Federal health officials have identified a number of mental health conditions associated with long COVID, prompting them to issue an advisory to help doctors treat patients suffering from the syndrome.
Conditions could include depression, anxiety, psychosis, obsessive-compulsive disorder and post-traumatic stress disorder. Other long COVID symptoms can include fatigue, trouble sleeping and cognitive impairment, according to the advisory from the Substance Abuse and Mental Health Services Administration — a branch of the U.S. Department of Health and Human Services.
It can be challenging to determine whether mental health illness is the result of long COVID or other factors. Whatever the reason, however, “treating symptoms is vital to recovery,” the advisory said.
“This long COVID epidemic is not over. We’re absolutely in the midst of it,” said Dr. Will Pittman, associate director of the UCLA Health Long COVID Program. “Psychiatric symptoms are some of the most common symptoms that we see in long COVID.”
The advisory is partly an acknowledgment that many healthcare providers need more education on long COVID, which has been linked to numerous symptoms affecting virtually every part of the body. Even in the post-emergency phase of the pandemic, it can be hard for long-haul sufferers to get the care they need, experts say.
Although long COVID clinics do exist, their capacity is limited.
“We know that people living with long COVID need help today, and providers need help understanding what long COVID is and how to treat it,” Dr. Rachel Levine, assistant secretary for health for the U.S. Department of Health and Human Services, said in a statement.

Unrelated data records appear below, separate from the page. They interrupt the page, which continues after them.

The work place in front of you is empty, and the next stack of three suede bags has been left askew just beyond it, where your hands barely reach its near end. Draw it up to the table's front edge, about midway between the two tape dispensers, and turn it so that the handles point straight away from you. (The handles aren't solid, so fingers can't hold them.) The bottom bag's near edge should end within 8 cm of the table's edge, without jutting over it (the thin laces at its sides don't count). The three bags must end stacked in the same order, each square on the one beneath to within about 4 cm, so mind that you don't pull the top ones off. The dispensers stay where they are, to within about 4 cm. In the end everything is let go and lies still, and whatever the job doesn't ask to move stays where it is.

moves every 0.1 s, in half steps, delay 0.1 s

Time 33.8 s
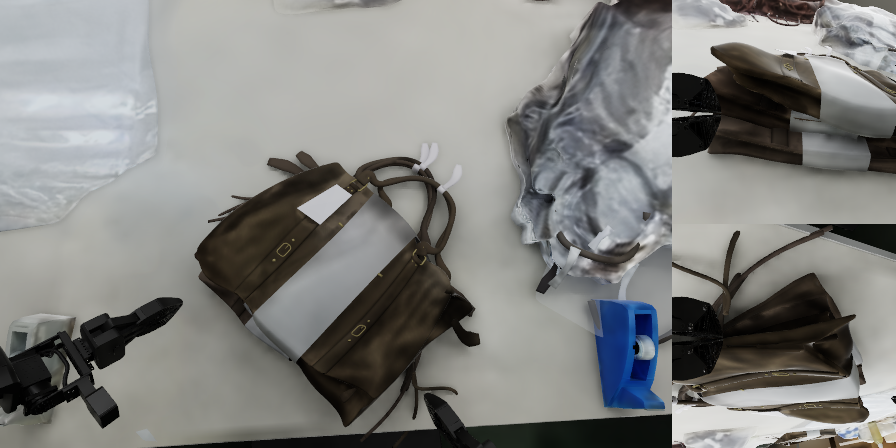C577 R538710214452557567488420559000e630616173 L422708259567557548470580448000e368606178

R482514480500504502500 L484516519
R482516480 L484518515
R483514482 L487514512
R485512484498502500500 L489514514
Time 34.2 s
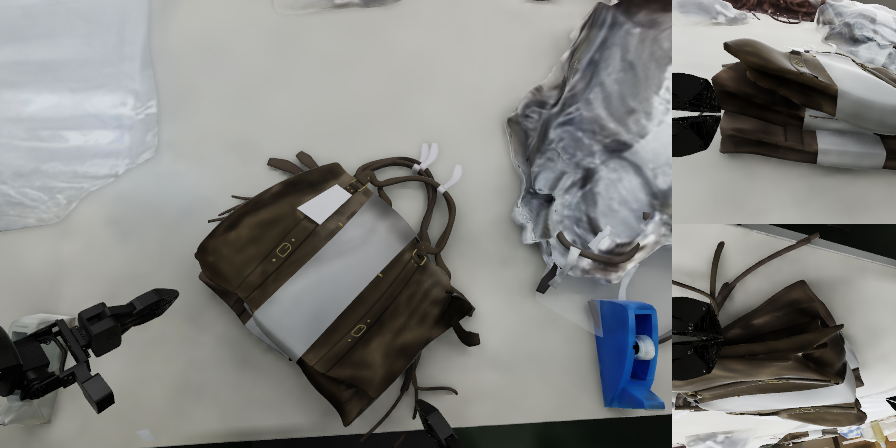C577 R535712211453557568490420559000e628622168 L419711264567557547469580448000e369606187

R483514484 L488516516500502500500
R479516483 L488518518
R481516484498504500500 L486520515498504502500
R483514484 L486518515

Because long COVID can be debilitating, the advisory suggests healthcare providers approach patients as having undergone trauma. Suggested interventions include individual and group psychotherapy, peer support groups, physical therapy, neuro-rehabilitation, medication to treat anxiety and depression, speech therapy for people whose language skills were affected and treatment for people suffering from substance abuse.
The advisory also urged healthcare providers to listen, and not dismiss, their patient’s stories, manage symptoms while sharing the uncertainty of prognosis and “provide hope while helping set realistic recovery goals.” Anyone with worsening anxiety or depression, or has thoughts of self-harm, warrant immediate action and referral to a mental health specialist.

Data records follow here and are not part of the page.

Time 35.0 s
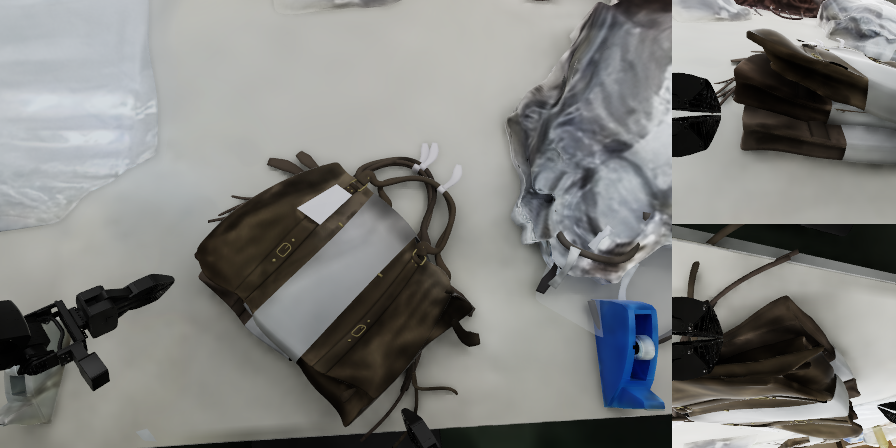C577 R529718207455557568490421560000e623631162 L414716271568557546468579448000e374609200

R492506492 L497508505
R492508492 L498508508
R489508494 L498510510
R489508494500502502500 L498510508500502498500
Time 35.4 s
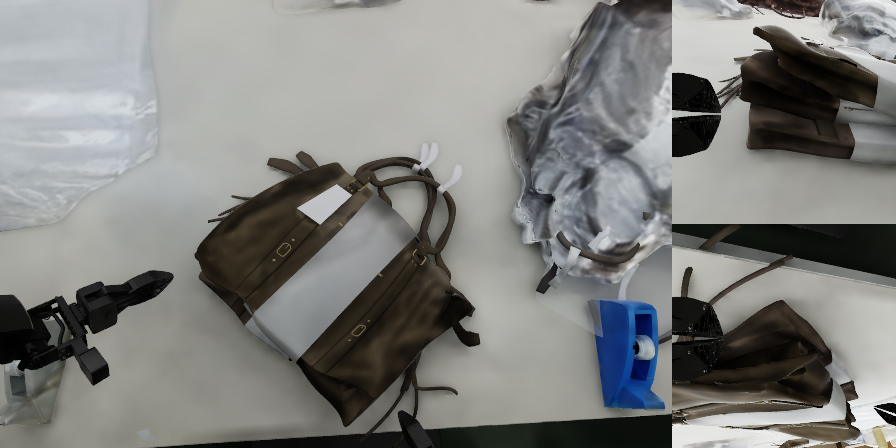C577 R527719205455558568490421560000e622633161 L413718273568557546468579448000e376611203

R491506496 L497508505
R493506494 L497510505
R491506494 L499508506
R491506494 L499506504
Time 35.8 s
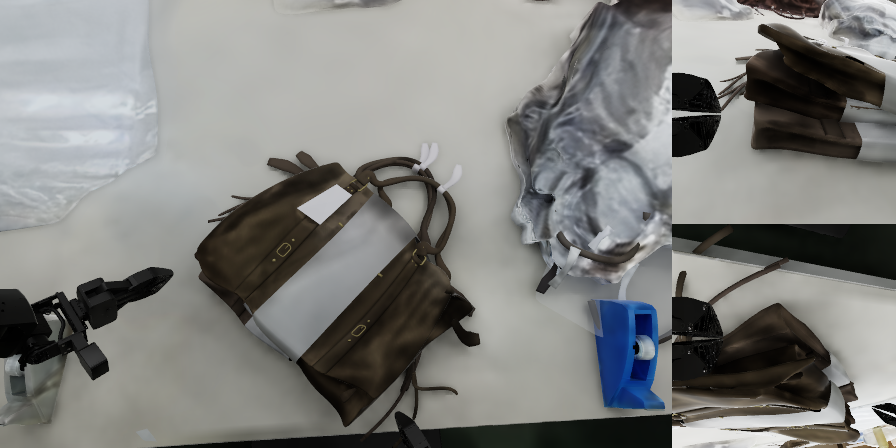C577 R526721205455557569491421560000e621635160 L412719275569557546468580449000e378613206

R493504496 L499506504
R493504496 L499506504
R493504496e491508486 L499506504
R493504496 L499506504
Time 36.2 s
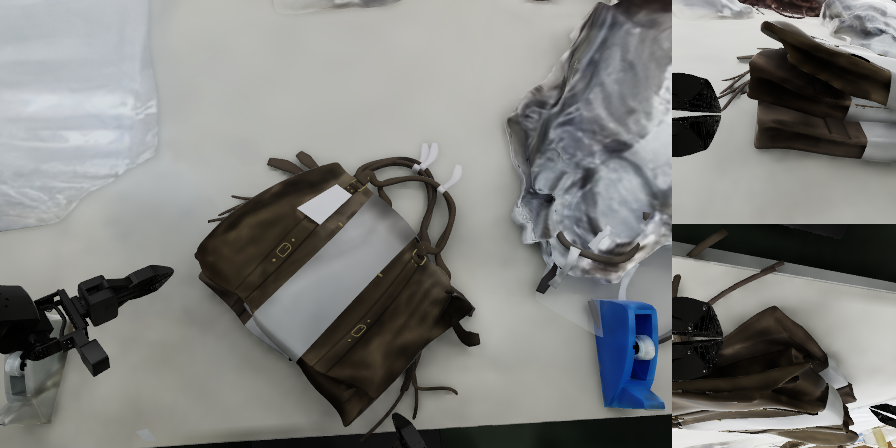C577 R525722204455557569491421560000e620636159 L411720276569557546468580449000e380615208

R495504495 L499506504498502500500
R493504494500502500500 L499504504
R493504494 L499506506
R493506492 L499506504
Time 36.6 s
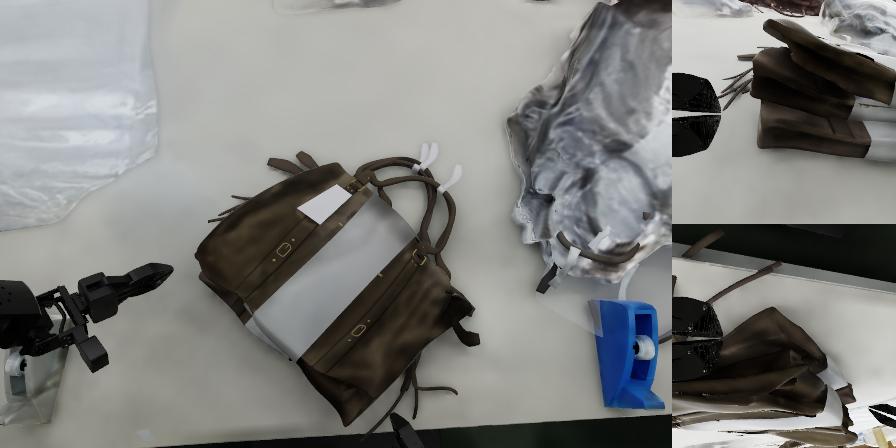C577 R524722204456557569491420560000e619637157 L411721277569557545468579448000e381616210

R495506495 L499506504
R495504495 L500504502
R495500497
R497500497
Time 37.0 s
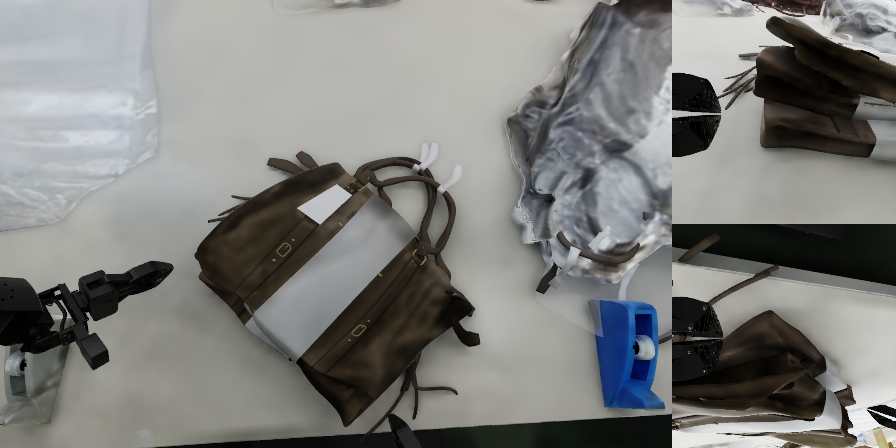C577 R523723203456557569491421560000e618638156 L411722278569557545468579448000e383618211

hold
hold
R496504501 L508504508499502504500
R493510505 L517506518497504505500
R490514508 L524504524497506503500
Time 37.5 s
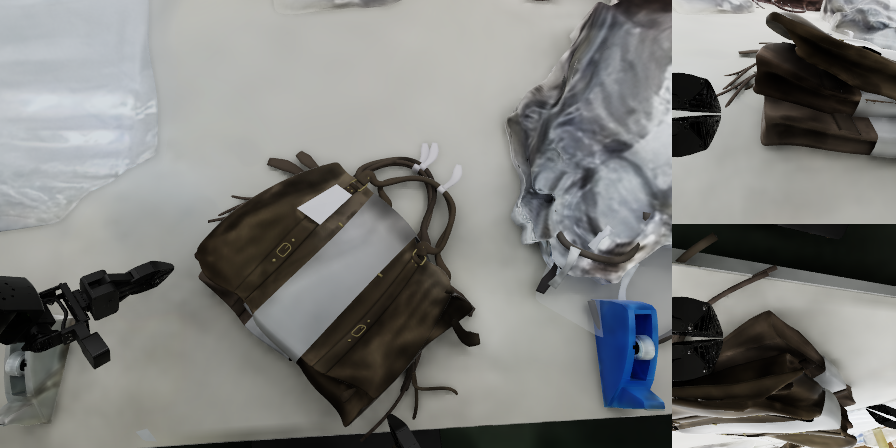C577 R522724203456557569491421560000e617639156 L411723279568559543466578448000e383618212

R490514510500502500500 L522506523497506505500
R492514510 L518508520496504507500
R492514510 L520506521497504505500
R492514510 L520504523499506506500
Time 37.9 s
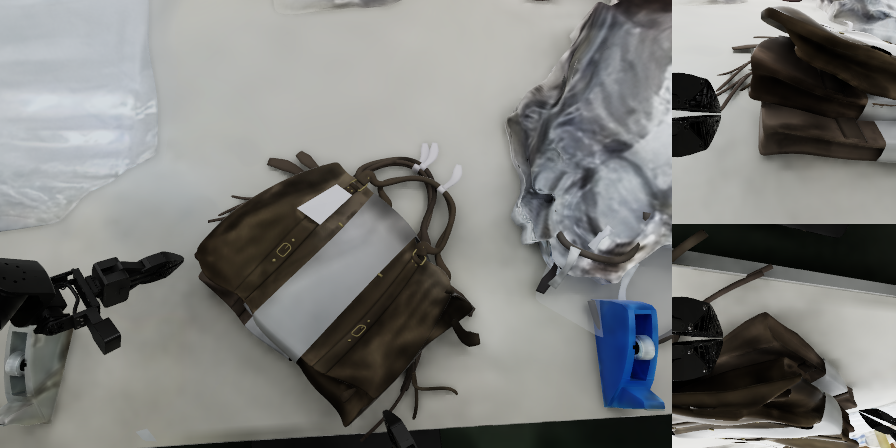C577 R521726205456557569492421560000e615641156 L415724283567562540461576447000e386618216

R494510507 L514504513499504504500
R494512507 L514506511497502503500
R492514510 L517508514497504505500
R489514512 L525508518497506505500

Pittman said he’s seen patients who have long COVID but feel as though their other doctors haven’t listened to them — “they don’t feel like they’ve been taken seriously.”
Other times, some primary care physicians are linking symptoms like anxiety or depression to a long COVID diagnosis but then referring the patient to a specialty clinic instead of treating those mental health challenges.
“Primary care really needs to take the reins of treating this. And they absolutely can, and I think they do have tools at their disposal to treat this and to make patients better,” Pittman said.
The advisory notes that healthcare providers who aren’t familiar with the wide range of long COVID symptoms may misdiagnose patients. This can be another barrier to care, as patients may feel ashamed or discouraged from seeking treatment if a healthcare provider suggests symptoms are exaggerated or simply “in their head.”